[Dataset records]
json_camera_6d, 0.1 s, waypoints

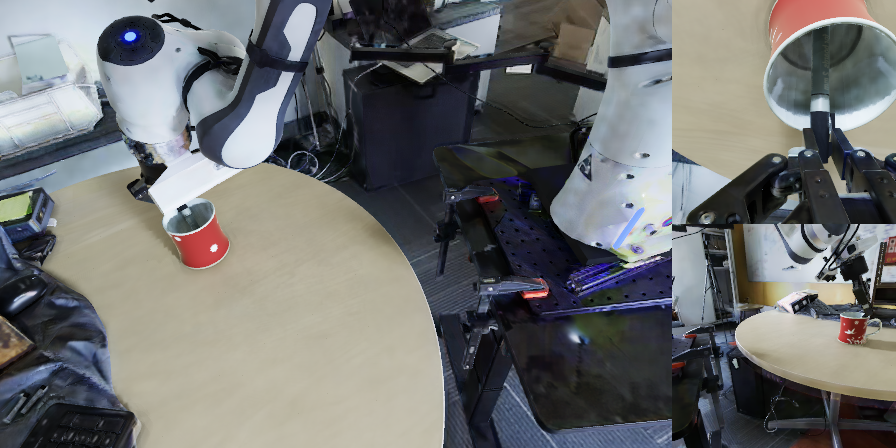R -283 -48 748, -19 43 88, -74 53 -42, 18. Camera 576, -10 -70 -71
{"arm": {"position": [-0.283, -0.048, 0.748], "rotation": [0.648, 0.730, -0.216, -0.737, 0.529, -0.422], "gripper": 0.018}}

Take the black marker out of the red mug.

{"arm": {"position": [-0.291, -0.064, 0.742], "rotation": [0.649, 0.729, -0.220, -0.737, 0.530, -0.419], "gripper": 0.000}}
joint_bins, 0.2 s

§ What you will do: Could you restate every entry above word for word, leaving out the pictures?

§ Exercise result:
json_camera_6d, 0.1 s, waypoints

R -283 -48 748, -19 43 88, -74 53 -42, 18. Camera 576, -10 -70 -71
{"arm": {"position": [-0.283, -0.048, 0.748], "rotation": [0.648, 0.730, -0.216, -0.737, 0.529, -0.422], "gripper": 0.018}}

Take the black marker out of the red mug.

{"arm": {"position": [-0.291, -0.064, 0.742], "rotation": [0.649, 0.729, -0.220, -0.737, 0.530, -0.419], "gripper": 0.000}}
joint_bins, 0.2 s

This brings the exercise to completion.